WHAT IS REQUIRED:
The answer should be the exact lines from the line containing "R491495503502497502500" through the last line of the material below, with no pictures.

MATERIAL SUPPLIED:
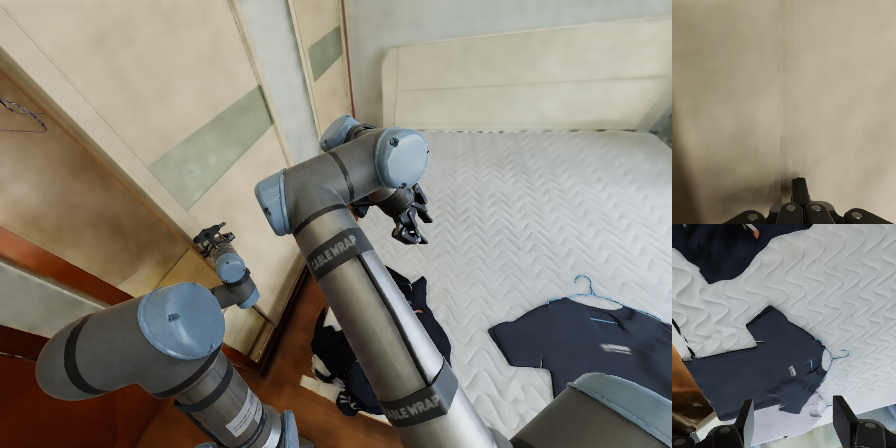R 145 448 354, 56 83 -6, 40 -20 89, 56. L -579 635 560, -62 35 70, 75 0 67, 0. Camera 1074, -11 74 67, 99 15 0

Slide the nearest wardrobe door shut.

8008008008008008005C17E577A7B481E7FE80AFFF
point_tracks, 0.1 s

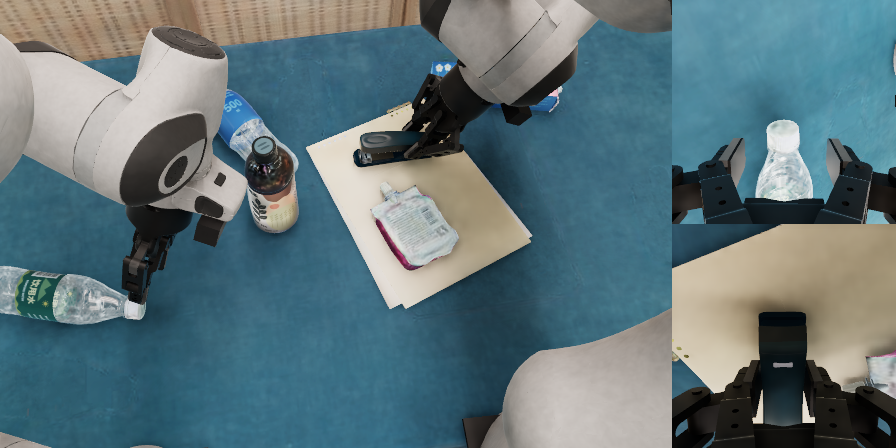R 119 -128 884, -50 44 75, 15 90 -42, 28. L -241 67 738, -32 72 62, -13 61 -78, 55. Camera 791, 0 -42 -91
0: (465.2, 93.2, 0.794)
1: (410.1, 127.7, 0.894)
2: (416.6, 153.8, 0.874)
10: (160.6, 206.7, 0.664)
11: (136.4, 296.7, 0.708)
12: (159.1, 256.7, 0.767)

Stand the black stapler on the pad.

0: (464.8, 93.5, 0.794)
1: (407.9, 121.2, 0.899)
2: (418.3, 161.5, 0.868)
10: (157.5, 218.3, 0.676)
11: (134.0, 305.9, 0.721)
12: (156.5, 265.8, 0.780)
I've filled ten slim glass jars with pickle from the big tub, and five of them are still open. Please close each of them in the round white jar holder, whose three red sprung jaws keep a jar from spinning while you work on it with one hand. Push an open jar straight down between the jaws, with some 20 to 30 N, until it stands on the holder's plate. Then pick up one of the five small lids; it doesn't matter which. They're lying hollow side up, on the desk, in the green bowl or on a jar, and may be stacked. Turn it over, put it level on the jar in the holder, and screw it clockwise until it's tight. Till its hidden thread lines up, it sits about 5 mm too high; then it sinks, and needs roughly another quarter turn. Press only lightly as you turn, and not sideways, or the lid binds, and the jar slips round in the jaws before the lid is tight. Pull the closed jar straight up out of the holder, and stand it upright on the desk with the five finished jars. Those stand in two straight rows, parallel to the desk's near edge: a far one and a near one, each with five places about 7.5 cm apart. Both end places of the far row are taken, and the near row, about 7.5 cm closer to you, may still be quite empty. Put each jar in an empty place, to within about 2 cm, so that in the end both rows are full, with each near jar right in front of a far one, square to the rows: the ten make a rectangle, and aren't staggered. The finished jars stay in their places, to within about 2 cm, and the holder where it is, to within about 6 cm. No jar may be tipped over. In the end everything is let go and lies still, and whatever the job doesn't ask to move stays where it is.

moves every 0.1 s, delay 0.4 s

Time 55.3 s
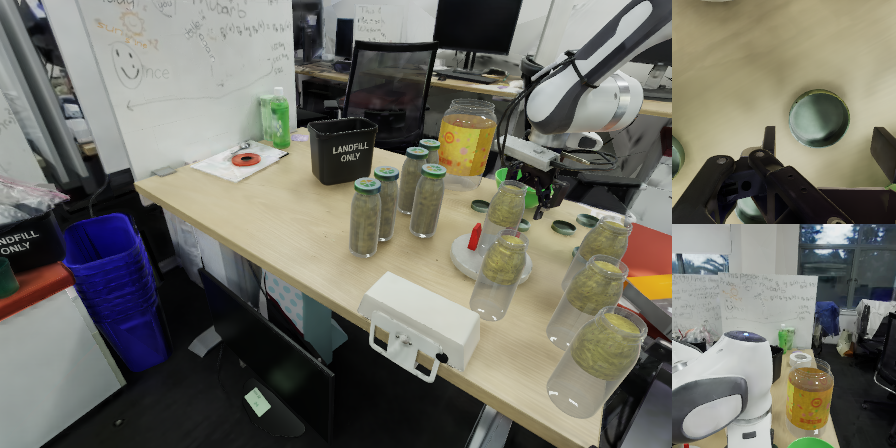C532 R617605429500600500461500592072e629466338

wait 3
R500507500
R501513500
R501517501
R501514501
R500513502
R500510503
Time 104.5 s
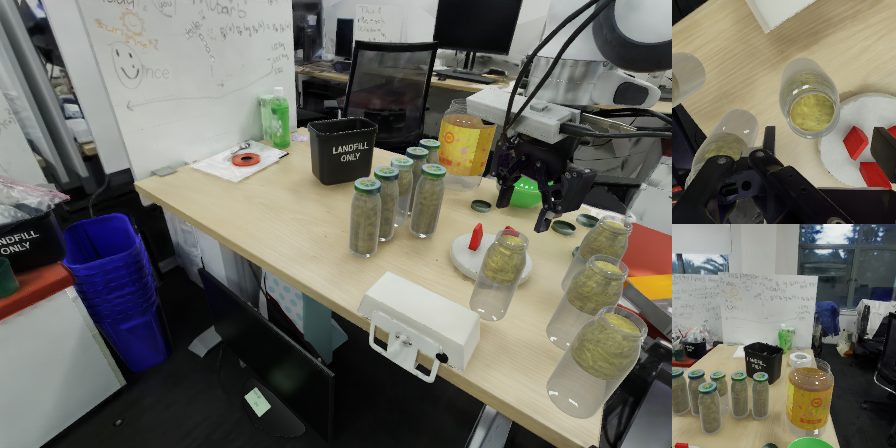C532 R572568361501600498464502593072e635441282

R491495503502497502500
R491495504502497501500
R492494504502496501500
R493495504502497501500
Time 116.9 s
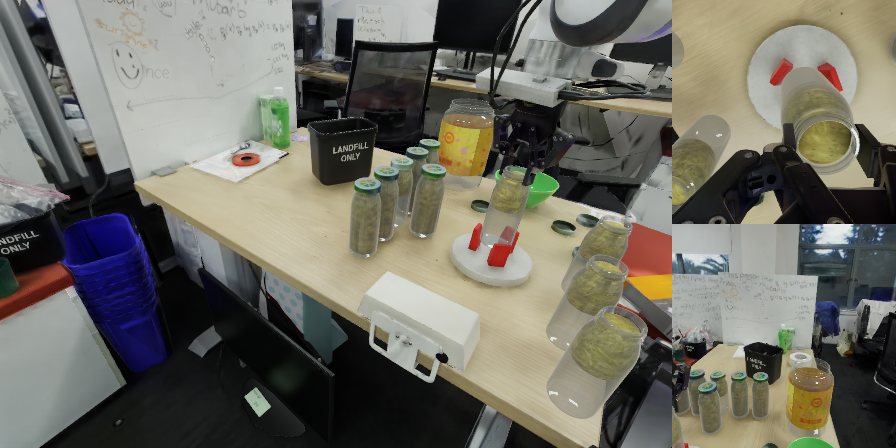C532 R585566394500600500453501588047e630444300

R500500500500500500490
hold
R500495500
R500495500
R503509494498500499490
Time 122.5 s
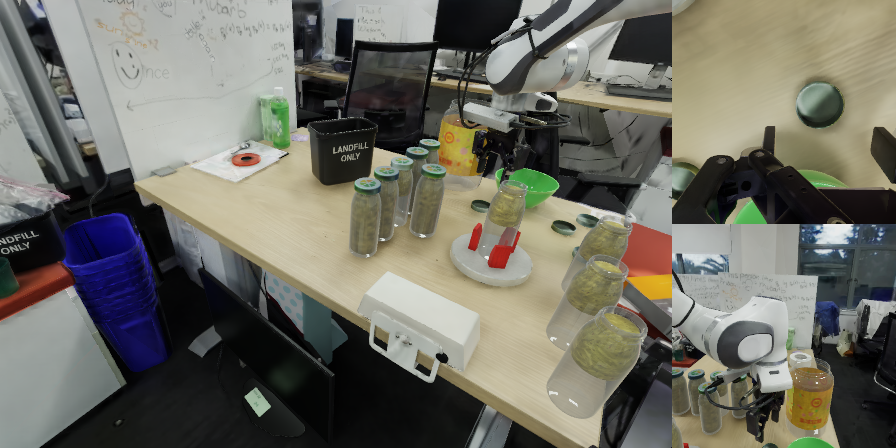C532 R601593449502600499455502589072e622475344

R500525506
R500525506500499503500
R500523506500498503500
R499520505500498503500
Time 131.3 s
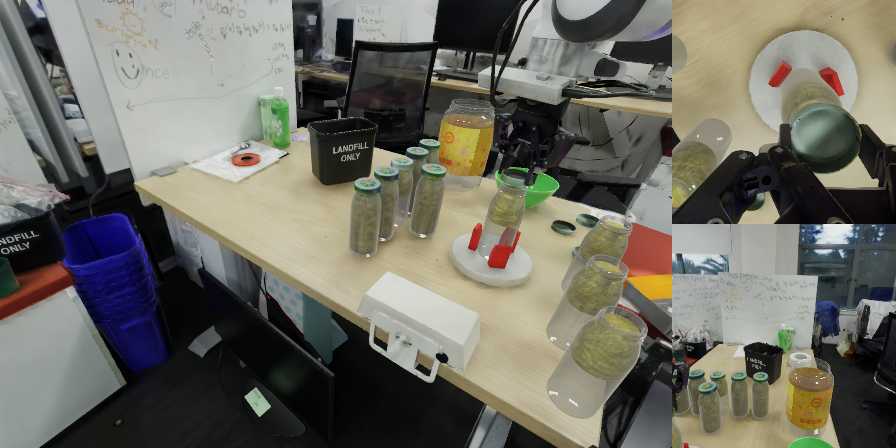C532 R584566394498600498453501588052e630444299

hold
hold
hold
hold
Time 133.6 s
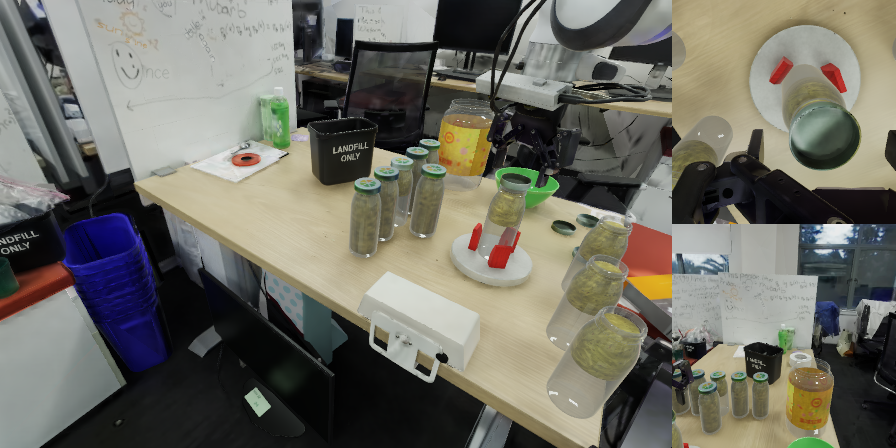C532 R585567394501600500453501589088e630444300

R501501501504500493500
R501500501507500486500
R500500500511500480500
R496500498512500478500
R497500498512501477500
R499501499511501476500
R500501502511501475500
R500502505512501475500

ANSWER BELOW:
R491495503502497502500
R491495504502497501500
R492494504502496501500
R493495504502497501500
Time 116.9 s
C532 R585566394500600500453501588047e630444300

R500500500500500500490
hold
R500495500
R500495500
R503509494498500499490
Time 122.5 s
C532 R601593449502600499455502589072e622475344

R500525506
R500525506500499503500
R500523506500498503500
R499520505500498503500
Time 131.3 s
C532 R584566394498600498453501588052e630444299

hold
hold
hold
hold
Time 133.6 s
C532 R585567394501600500453501589088e630444300

R501501501504500493500
R501500501507500486500
R500500500511500480500
R496500498512500478500
R497500498512501477500
R499501499511501476500
R500501502511501475500
R500502505512501475500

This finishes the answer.